What a time to be alive. Or dead? Or not quite dead? Or not quite alive?
Whichever one of them I was, what a time to be it.
The city was on fire, the balm of hot air and ash being dragged up into the air, driving people from their homes into streets packed with undead and monsters. People fled to the countryside, the guards were holding narrow corridors open, and the city’s noble scion had been wounded.
He had been wounded and cared so little for it that he decided the best use of his possibly limited time left in this world was to complain about how poorly we were helping him along.
“You know, for a [Noble], you’re a real whiner,” I grumbled.
“It’s not my fault the two of you have the coherency of a herd of untethered oxen,” he griped, “And you're sweating like one-two.”
“You have cold sweats, too,” I hissed, panting as we walked, Strause and I taking more than our fair share of his body weight.
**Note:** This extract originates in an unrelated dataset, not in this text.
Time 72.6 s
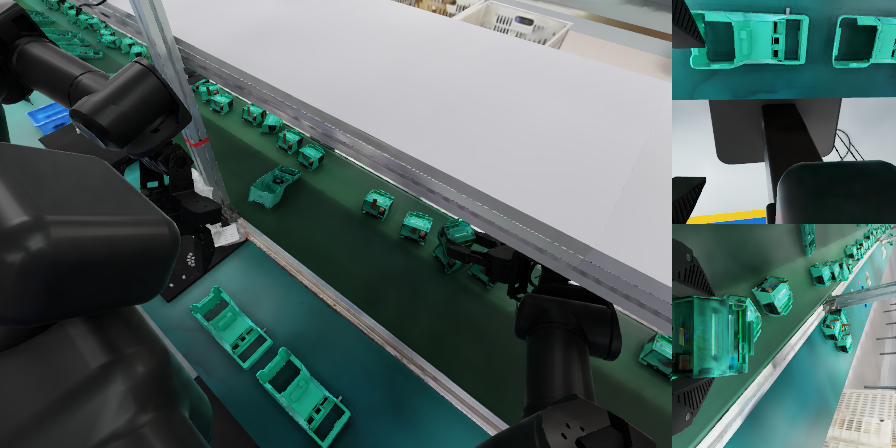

Keeping a man as upright as we could was a hard thing to do. It would have been easier to lay him flat on a plank, but he had been willing to take a bit of pain to get there faster, but here we were, him whinging as we walked down the street. Then there was the problem of lifting him because to keep a man straight while upright, you needed to lift the bastard in question. I could lift him. I was taller than him. Strause was not, and there the problem lay.
The shorter man was doing his darndest, the sketchy look on his face never wavering, not even as beads of sweat flowed into his eyes, but his face couldn’t make up for his thinner frame and shorter stature. A giant personality was not a giant where it mattered, for a strong personality, did not a strong shoulder make.
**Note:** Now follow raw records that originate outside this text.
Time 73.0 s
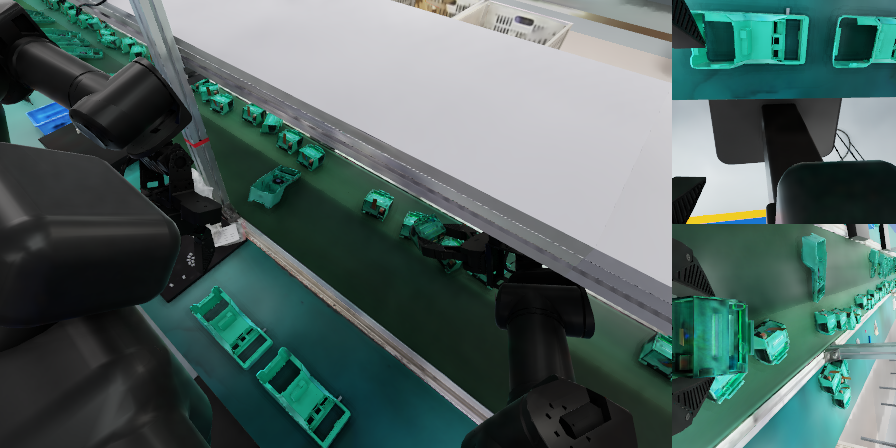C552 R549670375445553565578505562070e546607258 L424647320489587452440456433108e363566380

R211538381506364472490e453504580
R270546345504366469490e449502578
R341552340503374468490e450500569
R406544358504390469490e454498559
“You're rather hefty,” Strause said in a tone that betrayed his effort, “It's those long days in your office, I think. You need to get out more.”
Clause started indignantly, but I quickly followed, “He is deceptively heavy. I imagine even without his remaining armour… Certainly doesn’t help that he’s dead weight.”
“This weight isn’t dead yet. And I assure you, the effort of lifting me is half the armor’s fault,” Clause muttered tiredly with a hissing wheeze. “Though the other half is the expected exertion of lifting a man of my stature.”
“Well endowed, that’s my brother,” Strause said cheerfully, his words bringing a smile to my face and a flush to his brother's.
“I- Oh, would you two stop that? I could do without the two of you acting like… Like…” He said, grasping for words.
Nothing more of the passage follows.